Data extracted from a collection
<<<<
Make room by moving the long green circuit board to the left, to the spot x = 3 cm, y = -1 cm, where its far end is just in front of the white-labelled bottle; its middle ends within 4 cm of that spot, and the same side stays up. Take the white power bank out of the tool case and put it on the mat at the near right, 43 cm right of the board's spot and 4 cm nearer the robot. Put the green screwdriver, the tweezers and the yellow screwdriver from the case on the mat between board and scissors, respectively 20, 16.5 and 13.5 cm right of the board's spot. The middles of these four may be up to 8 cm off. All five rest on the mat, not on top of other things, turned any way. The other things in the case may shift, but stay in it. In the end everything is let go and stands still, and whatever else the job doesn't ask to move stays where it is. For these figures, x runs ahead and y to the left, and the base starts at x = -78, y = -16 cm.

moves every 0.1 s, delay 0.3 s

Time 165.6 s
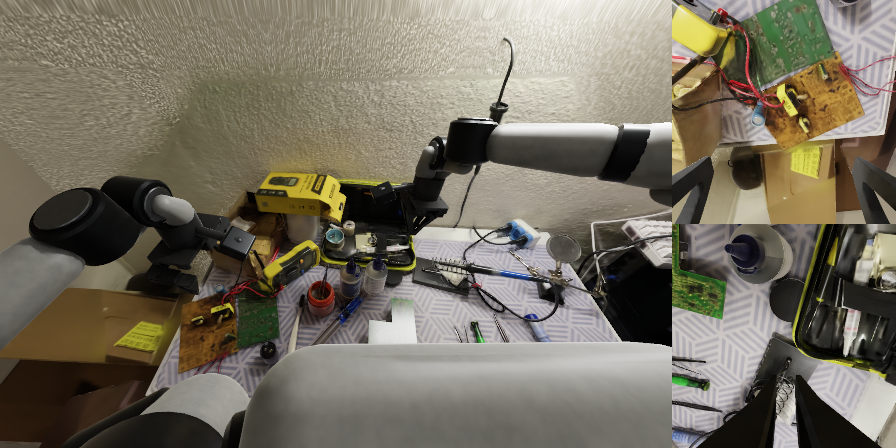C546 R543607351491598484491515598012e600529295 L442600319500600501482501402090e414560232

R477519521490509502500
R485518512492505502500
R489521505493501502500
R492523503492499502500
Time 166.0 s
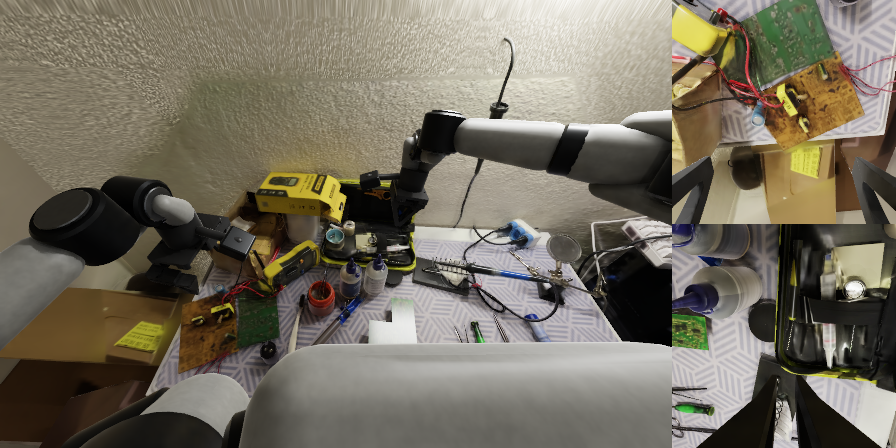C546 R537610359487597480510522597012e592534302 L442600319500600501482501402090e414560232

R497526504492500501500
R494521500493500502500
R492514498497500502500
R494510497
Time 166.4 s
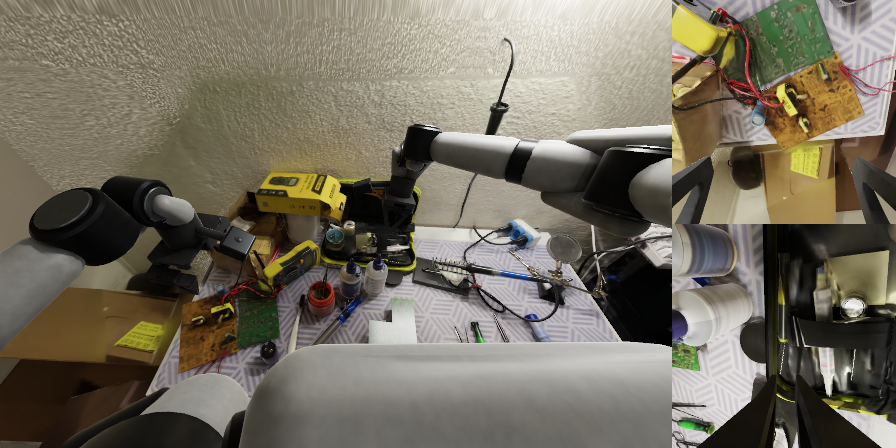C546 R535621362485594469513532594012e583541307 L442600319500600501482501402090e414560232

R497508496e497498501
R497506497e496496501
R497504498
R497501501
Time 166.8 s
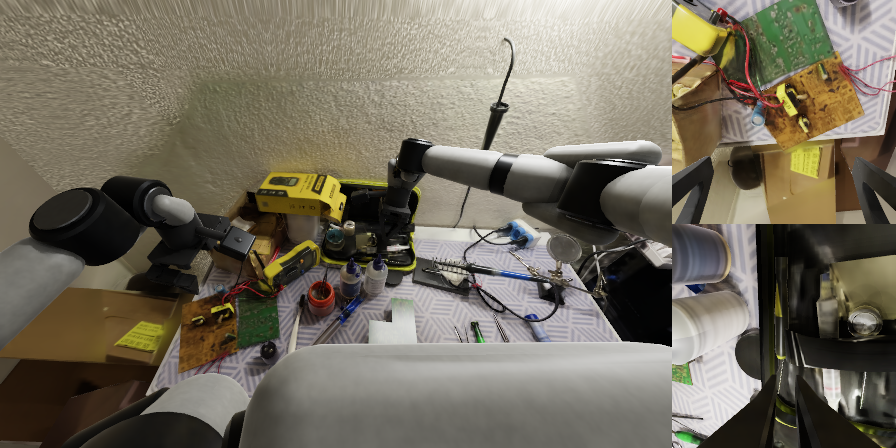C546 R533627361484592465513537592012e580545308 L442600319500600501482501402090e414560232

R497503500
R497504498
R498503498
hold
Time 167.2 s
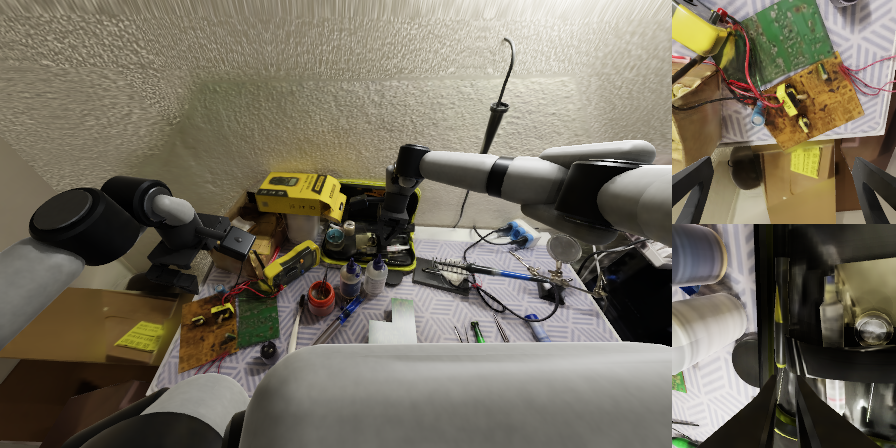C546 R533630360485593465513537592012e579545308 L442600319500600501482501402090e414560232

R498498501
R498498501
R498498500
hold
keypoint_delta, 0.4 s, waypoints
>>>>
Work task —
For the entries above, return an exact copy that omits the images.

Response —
Make room by moving the long green circuit board to the left, to the spot x = 3 cm, y = -1 cm, where its far end is just in front of the white-labelled bottle; its middle ends within 4 cm of that spot, and the same side stays up. Take the white power bank out of the tool case and put it on the mat at the near right, 43 cm right of the board's spot and 4 cm nearer the robot. Put the green screwdriver, the tweezers and the yellow screwdriver from the case on the mat between board and scissors, respectively 20, 16.5 and 13.5 cm right of the board's spot. The middles of these four may be up to 8 cm off. All five rest on the mat, not on top of other things, turned any way. The other things in the case may shift, but stay in it. In the end everything is let go and stands still, and whatever else the job doesn't ask to move stays where it is. For these figures, x runs ahead and y to the left, and the base starts at x = -78, y = -16 cm.

moves every 0.1 s, delay 0.3 s

Time 165.6 s
C546 R543607351491598484491515598012e600529295 L442600319500600501482501402090e414560232

R477519521490509502500
R485518512492505502500
R489521505493501502500
R492523503492499502500
Time 166.0 s
C546 R537610359487597480510522597012e592534302 L442600319500600501482501402090e414560232

R497526504492500501500
R494521500493500502500
R492514498497500502500
R494510497
Time 166.4 s
C546 R535621362485594469513532594012e583541307 L442600319500600501482501402090e414560232

R497508496e497498501
R497506497e496496501
R497504498
R497501501
Time 166.8 s
C546 R533627361484592465513537592012e580545308 L442600319500600501482501402090e414560232

R497503500
R497504498
R498503498
hold
Time 167.2 s
C546 R533630360485593465513537592012e579545308 L442600319500600501482501402090e414560232

R498498501
R498498501
R498498500
hold
keypoint_delta, 0.4 s, waypoints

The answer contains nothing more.